強盗に襲われ、 瀕死の状態にある旅人に対して( 身分的には高いと考えられている)レビ人や司祭は 見て 見ぬふりをして通り過ぎ、 その後通りかかった( 身分的には低いと見なされている) サマリア人は旅人を介抱した。
「善きサマリア人の法」は、 窮地の人を救うために無償で善意の行動をとった場合、 たとえその対処の仕方に過失があったとしても、結果責任を問わないことを謳った法律。
・カントの「啓蒙とはなにか」:ドイツの大学生なら暗唱できるほど有名な言葉。
”啓蒙とは人間から自ら招いた未成年状態から抜け出ることである。 未成年状態とは他人の指導なしには自分の悟性を使用し得ない状態のことである。 この未成年状態の原因は悟性の欠如ではなく、他人の指導なしに 自分の悟性を使用する決意と勇気の欠如にあるとすれば、未成年状態の責任は本人にあるのである。”

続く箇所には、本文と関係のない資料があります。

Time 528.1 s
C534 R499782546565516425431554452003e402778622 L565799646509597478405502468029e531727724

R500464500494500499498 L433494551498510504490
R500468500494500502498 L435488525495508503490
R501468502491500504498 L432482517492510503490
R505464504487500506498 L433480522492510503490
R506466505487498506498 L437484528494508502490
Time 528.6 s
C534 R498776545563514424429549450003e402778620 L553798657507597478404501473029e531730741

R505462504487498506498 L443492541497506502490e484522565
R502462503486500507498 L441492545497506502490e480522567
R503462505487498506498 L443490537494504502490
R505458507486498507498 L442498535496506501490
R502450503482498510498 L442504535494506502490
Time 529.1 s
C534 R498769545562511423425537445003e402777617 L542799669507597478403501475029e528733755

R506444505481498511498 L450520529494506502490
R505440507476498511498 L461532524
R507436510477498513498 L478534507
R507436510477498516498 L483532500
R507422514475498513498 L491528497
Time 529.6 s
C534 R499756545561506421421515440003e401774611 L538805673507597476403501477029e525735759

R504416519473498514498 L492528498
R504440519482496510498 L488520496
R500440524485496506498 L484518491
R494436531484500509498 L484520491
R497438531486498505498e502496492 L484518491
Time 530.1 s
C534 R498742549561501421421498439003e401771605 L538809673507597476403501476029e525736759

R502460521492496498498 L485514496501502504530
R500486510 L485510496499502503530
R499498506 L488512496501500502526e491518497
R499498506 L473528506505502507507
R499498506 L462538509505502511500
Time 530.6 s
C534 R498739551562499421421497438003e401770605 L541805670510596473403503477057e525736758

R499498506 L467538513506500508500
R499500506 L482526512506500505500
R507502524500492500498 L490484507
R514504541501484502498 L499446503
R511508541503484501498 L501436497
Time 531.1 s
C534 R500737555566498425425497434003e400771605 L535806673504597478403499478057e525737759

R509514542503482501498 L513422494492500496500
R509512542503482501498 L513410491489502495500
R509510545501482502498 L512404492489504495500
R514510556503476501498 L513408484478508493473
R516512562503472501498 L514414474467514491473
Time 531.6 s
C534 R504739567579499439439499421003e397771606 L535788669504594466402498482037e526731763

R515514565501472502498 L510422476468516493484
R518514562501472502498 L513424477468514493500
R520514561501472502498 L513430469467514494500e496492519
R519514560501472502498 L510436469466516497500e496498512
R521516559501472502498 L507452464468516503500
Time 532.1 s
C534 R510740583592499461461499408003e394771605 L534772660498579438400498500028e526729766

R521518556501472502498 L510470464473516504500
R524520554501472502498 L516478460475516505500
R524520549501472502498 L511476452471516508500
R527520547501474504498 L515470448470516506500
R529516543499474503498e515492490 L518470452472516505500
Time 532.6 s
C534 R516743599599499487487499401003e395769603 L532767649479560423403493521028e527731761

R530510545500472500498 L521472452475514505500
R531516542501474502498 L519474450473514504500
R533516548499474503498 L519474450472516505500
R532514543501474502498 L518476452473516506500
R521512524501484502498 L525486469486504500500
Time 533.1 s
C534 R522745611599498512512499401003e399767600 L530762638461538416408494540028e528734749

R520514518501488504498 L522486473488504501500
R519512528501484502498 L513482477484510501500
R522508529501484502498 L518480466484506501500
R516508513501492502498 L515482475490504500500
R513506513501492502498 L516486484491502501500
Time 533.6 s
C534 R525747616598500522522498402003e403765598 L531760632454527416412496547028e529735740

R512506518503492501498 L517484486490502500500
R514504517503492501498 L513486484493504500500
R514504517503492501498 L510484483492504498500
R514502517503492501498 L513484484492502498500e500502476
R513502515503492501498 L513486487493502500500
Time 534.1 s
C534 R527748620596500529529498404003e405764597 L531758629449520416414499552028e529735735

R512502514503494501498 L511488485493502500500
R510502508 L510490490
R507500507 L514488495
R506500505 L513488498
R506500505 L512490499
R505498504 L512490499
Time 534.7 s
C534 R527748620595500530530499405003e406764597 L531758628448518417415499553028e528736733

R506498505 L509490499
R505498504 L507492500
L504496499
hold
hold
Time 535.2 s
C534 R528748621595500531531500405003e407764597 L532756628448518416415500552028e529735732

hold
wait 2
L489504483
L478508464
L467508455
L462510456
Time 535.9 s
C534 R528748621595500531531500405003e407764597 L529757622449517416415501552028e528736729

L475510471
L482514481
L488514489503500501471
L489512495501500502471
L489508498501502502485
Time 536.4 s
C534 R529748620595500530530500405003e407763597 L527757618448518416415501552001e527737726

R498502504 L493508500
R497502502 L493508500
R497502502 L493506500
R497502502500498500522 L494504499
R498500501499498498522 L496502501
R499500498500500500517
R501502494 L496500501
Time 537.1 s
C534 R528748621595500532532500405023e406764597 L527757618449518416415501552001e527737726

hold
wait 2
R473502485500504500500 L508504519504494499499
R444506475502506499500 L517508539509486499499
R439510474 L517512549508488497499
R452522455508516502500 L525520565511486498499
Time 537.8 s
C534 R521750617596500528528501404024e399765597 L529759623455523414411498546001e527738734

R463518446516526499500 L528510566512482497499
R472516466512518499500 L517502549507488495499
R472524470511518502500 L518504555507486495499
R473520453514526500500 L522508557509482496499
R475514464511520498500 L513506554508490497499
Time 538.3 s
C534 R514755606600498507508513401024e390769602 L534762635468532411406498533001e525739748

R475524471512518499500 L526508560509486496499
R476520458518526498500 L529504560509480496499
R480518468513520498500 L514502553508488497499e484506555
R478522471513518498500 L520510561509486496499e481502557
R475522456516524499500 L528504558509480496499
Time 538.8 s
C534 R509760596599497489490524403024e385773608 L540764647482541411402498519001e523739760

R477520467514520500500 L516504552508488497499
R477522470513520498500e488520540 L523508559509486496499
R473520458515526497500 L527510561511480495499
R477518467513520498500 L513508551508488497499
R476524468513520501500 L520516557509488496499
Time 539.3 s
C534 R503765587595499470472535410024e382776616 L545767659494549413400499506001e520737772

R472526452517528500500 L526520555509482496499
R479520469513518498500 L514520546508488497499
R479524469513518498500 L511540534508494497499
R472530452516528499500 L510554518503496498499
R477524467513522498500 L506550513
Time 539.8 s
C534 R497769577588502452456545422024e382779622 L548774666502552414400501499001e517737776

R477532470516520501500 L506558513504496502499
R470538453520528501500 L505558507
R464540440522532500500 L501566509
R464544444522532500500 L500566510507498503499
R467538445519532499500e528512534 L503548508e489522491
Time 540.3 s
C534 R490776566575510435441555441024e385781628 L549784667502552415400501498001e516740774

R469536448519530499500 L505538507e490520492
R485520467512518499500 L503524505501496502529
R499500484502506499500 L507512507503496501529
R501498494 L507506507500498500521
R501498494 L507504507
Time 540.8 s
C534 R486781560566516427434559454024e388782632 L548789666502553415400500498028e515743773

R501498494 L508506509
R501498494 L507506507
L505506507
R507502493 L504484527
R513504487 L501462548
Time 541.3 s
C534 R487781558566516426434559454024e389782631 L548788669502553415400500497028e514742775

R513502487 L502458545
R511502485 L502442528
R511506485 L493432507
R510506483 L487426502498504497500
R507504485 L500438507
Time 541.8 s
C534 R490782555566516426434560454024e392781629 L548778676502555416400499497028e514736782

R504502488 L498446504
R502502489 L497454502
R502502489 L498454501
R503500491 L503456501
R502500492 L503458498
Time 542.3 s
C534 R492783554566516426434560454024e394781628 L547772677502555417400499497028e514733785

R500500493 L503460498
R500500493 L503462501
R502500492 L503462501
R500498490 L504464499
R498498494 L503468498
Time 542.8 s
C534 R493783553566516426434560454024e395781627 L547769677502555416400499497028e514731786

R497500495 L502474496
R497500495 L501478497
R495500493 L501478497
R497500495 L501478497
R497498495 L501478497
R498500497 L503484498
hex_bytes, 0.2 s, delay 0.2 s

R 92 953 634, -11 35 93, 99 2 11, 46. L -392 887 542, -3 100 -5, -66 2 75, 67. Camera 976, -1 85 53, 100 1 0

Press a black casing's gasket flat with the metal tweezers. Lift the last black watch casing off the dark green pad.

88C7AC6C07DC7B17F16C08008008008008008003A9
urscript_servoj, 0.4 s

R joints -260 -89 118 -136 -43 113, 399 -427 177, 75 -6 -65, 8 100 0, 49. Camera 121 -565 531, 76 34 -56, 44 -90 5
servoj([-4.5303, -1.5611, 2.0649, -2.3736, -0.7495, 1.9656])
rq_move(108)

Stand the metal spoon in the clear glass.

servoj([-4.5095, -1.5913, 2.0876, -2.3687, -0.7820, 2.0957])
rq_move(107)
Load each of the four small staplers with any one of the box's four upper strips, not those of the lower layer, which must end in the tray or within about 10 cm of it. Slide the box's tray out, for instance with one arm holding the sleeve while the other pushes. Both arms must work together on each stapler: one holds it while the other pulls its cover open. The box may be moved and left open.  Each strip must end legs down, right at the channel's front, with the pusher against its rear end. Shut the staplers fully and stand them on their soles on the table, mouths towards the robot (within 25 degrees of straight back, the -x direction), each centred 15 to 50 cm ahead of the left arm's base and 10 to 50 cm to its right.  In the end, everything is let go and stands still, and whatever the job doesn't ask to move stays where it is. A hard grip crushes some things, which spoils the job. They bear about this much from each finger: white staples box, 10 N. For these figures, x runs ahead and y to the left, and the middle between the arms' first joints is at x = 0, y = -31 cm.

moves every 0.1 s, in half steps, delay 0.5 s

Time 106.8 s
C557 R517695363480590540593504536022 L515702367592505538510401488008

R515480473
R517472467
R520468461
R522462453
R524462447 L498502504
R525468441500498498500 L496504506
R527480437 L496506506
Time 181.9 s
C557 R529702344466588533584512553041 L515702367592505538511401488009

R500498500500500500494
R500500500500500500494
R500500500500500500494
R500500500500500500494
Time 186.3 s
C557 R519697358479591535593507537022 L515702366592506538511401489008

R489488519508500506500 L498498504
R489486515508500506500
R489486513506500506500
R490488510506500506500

つまり、未成年状態とは、自分の頭で考えようとしない人間。 啓蒙された人間とは 自分の頭で考える人間。
うん、なるほどなぁ、である。
他の倫理学との比較をしてみると、どれもそれなりに筋が通っているし、正しいとも思う。ようするに、「たったひとつの正しいこと」なんていうものはないのだろう。
カントの言うことにも、正しいことと間違っていることがあるかもしれない。ただ、それも時代の変化で価値観が変わってきたことによって、判断が分かれるものもあるだろう。
唯一つ、普遍だな、とおもうのは、やっぱり
「自分の頭に考える」
だ。
思考停止は、悪だと思う。
まぁ、私だって思考停止になる時はある。でも、、それは、再び自分のCPUを稼働させるために必要な休息、、、、ってことで・・・・。
自分の頭で考えよう。
そういえば、池田晶子も、ひたすらにそれを言っていたな。
禅の問答も、大事なのは「自分の頭で考える」ということ。
やっぱり、「自分の頭で考える」は、普遍的道徳善だと思う。